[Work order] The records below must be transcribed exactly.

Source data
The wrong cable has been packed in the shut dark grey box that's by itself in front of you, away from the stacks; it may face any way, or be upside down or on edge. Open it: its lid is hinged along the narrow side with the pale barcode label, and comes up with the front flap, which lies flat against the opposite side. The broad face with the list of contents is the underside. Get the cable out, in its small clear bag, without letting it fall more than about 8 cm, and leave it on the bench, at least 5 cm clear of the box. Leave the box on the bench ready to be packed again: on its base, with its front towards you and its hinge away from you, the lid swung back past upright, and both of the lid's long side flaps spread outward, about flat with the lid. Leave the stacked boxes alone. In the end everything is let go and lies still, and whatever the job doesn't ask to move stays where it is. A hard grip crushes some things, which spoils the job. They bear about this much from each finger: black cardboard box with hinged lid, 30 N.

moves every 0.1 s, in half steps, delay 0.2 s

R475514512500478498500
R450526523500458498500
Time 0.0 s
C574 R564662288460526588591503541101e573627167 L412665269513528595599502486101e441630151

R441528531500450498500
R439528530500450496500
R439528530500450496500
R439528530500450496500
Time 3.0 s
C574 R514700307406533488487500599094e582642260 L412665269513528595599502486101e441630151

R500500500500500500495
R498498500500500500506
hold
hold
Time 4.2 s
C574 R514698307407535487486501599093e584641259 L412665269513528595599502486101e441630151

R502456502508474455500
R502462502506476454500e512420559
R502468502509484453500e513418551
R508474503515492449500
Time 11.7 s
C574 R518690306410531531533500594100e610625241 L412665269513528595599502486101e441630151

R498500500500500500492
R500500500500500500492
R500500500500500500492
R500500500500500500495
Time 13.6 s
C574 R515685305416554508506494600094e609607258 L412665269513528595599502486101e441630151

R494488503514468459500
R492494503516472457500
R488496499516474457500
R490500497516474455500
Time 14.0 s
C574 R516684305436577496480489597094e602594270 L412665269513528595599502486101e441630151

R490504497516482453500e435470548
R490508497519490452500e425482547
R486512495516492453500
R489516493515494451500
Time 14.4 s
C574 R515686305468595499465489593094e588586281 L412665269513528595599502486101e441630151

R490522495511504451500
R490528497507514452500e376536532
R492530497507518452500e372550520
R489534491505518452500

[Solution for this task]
The wrong cable has been packed in the shut dark grey box that's by itself in front of you, away from the stacks; it may face any way, or be upside down or on edge. Open it: its lid is hinged along the narrow side with the pale barcode label, and comes up with the front flap, which lies flat against the opposite side. The broad face with the list of contents is the underside. Get the cable out, in its small clear bag, without letting it fall more than about 8 cm, and leave it on the bench, at least 5 cm clear of the box. Leave the box on the bench ready to be packed again: on its base, with its front towards you and its hinge away from you, the lid swung back past upright, and both of the lid's long side flaps spread outward, about flat with the lid. Leave the stacked boxes alone. In the end everything is let go and lies still, and whatever the job doesn't ask to move stays where it is. A hard grip crushes some things, which spoils the job. They bear about this much from each finger: black cardboard box with hinged lid, 30 N.

moves every 0.1 s, in half steps, delay 0.2 s

R475514512500478498500
R450526523500458498500
Time 0.0 s
C574 R564662288460526588591503541101e573627167 L412665269513528595599502486101e441630151

R441528531500450498500
R439528530500450496500
R439528530500450496500
R439528530500450496500
Time 3.0 s
C574 R514700307406533488487500599094e582642260 L412665269513528595599502486101e441630151

R500500500500500500495
R498498500500500500506
hold
hold
Time 4.2 s
C574 R514698307407535487486501599093e584641259 L412665269513528595599502486101e441630151

R502456502508474455500
R502462502506476454500e512420559
R502468502509484453500e513418551
R508474503515492449500
Time 11.7 s
C574 R518690306410531531533500594100e610625241 L412665269513528595599502486101e441630151

R498500500500500500492
R500500500500500500492
R500500500500500500492
R500500500500500500495
Time 13.6 s
C574 R515685305416554508506494600094e609607258 L412665269513528595599502486101e441630151

R494488503514468459500
R492494503516472457500
R488496499516474457500
R490500497516474455500
Time 14.0 s
C574 R516684305436577496480489597094e602594270 L412665269513528595599502486101e441630151

R490504497516482453500e435470548
R490508497519490452500e425482547
R486512495516492453500
R489516493515494451500
Time 14.4 s
C574 R515686305468595499465489593094e588586281 L412665269513528595599502486101e441630151

R490522495511504451500
R490528497507514452500e376536532
R492530497507518452500e372550520
R489534491505518452500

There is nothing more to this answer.